ROCm-OpenCL-Runtime icon indicating copy to clipboard operation
ROCm-OpenCL-Runtime copied to clipboard

Dead Code Elimanation incorrectly optimises away dependend code

Open Dantali0n opened this issue 4 years ago • 11 comments

Hello I am writing an FFT algorithm in OpenCL and have found a pretty nasty bug in the ROCm OpenCL implementation. The problem resolves around the following kernel it's l2 variable:

void kernel fft(global double *real, global double *imag, ulong size, ulong power) {
	double c1 = -1.0;
	double c2 = 0.0;
	long l2 = 1;

	for (uint l = 0; l < power; l++) {
		uint l1 = l2;
		l2 <<= 1;
		double u1 = 1.0;
		double u2 = 0.0;

		for (uint j = 0; j < l1; j++) {
			for (uint i = j; i < size; i += l2) {
				uint i1 = i + l1;
				double t1 = u1 * real[i1] - u2 * imag[i1];
				double t2 = u1 * imag[i1] + u2 * real[i1];

				real[i1] = real[i] - t1;
				imag[i1] = imag[i] - t2;
				real[i] += t1;
				imag[i] += t2;
			}
			double z = ((u1 * c1) - (u2 * c2));
			u2 = ((u1 * c2) + (u2 * c1));
			u1 = z;
		}

		double onecm = 1.0 - c1;
		double onecp = 1.0 + c1;
		c2 = sqrt(onecm / 2.0);
		c1 = sqrt(onecp / 2.0);

		c2 = -c2;	
	}
}

This kernel is launched using a simple global range of 1. So no parallelism at all, single CU, single SE, single wavefront. However, the above kernel produces incorrect results.

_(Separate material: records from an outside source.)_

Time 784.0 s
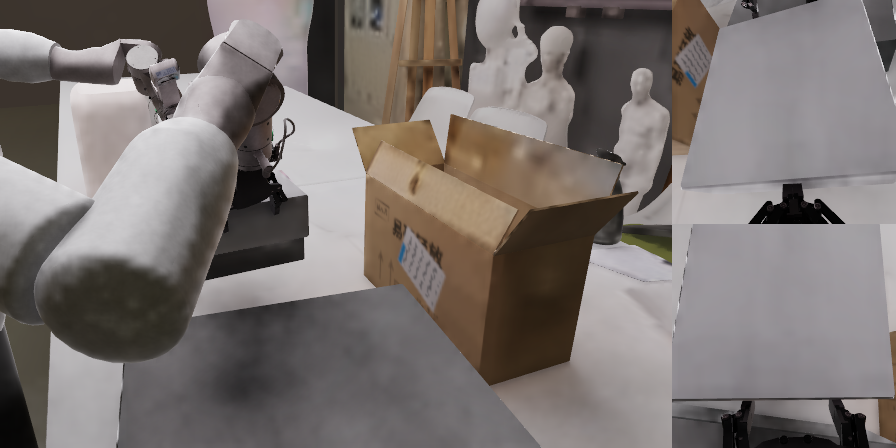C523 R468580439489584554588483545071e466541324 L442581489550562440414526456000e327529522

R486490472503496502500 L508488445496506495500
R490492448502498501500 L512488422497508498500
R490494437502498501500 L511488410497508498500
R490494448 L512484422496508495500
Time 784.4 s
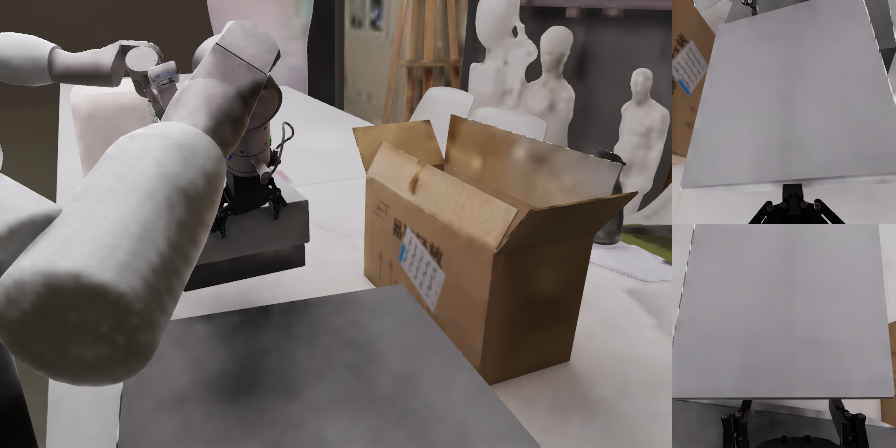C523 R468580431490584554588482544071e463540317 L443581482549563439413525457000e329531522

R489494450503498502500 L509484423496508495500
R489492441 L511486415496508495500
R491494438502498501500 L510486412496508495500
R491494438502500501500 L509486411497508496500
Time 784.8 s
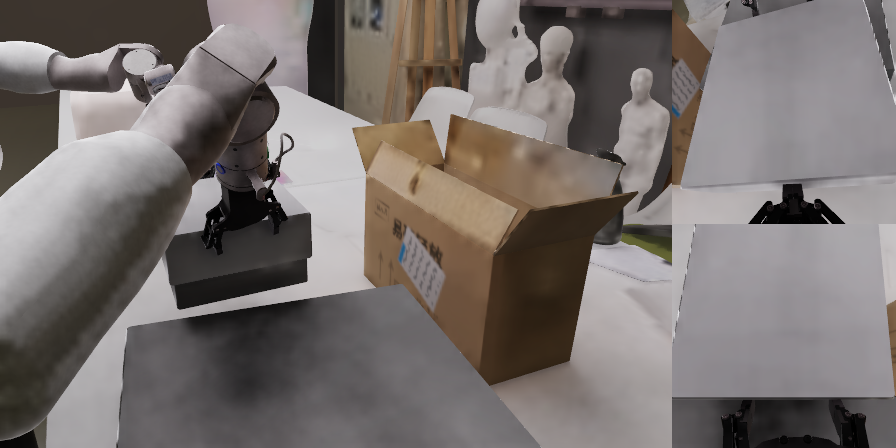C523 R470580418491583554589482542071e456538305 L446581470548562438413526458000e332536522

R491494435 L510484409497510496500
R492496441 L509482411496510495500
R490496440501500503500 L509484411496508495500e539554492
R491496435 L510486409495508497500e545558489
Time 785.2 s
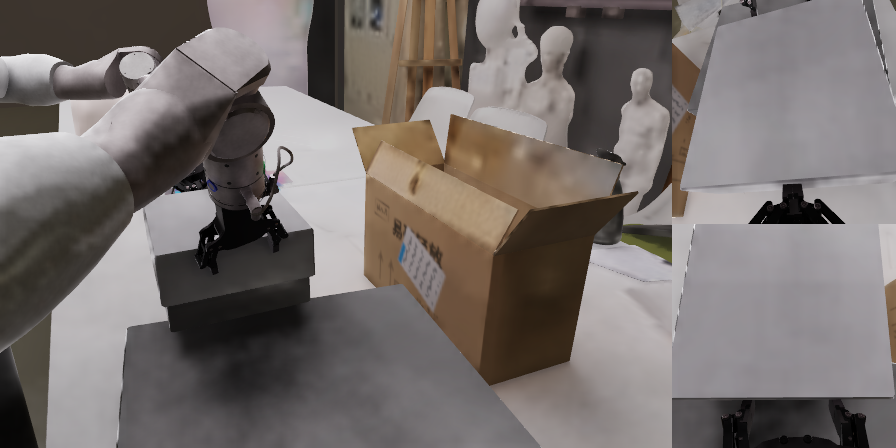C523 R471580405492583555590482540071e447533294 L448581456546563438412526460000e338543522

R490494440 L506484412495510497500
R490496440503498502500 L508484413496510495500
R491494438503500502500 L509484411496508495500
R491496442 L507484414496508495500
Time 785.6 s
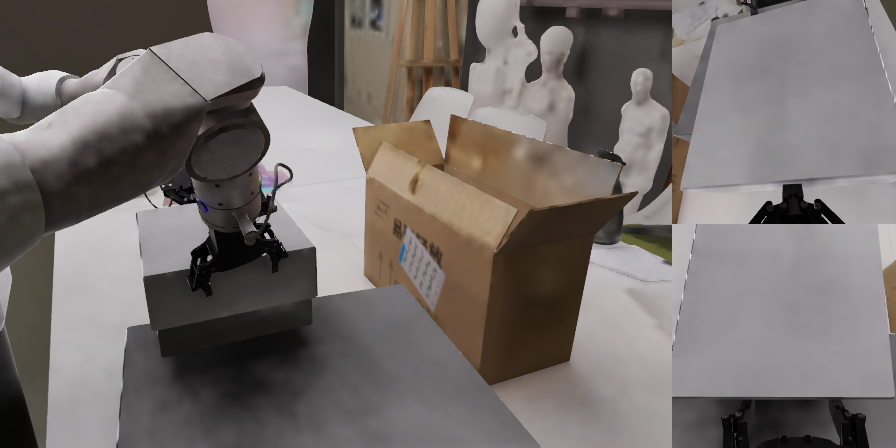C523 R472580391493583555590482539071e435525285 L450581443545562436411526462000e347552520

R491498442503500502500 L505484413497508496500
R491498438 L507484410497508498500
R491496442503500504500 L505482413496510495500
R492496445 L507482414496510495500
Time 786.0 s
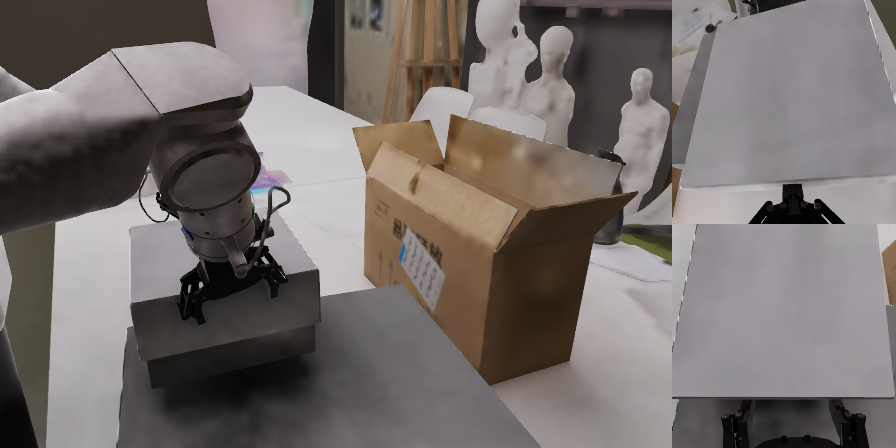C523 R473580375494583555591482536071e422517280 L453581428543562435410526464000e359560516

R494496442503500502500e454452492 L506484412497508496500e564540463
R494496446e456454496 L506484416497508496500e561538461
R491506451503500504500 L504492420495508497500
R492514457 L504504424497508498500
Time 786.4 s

I know for sure this is an optimization bug as forcefully printing l2 during execution makes the kernel produce correct results. Furthermore, adding -cl-opt-disable to the build program options also resolves the issue!

...
for (uint l = 0; l < power; l++) {
	uint l1 = l2;
	l2 <<= 1;
	printf("l2: %u\n", l2);
	double u1 = 1.0;
	double u2 = 0.0;
...

Once again, this can not be due to concurrency issues as the kernel is launched with

this->cl_queue.enqueueNDRangeKernel(kernel_add, cl::NullRange, cl::NDRange(1), cl::NullRange);

Settings -WB, -simplifycfg-sink-common=0 as mentioned in the DarkTable issue does not resolve the issue. Setting the optimization to anything above -O0 will produce incorrect results.

Dantali0n avatar May 17 '20 07:05 Dantali0n

does it work if replace double to float ?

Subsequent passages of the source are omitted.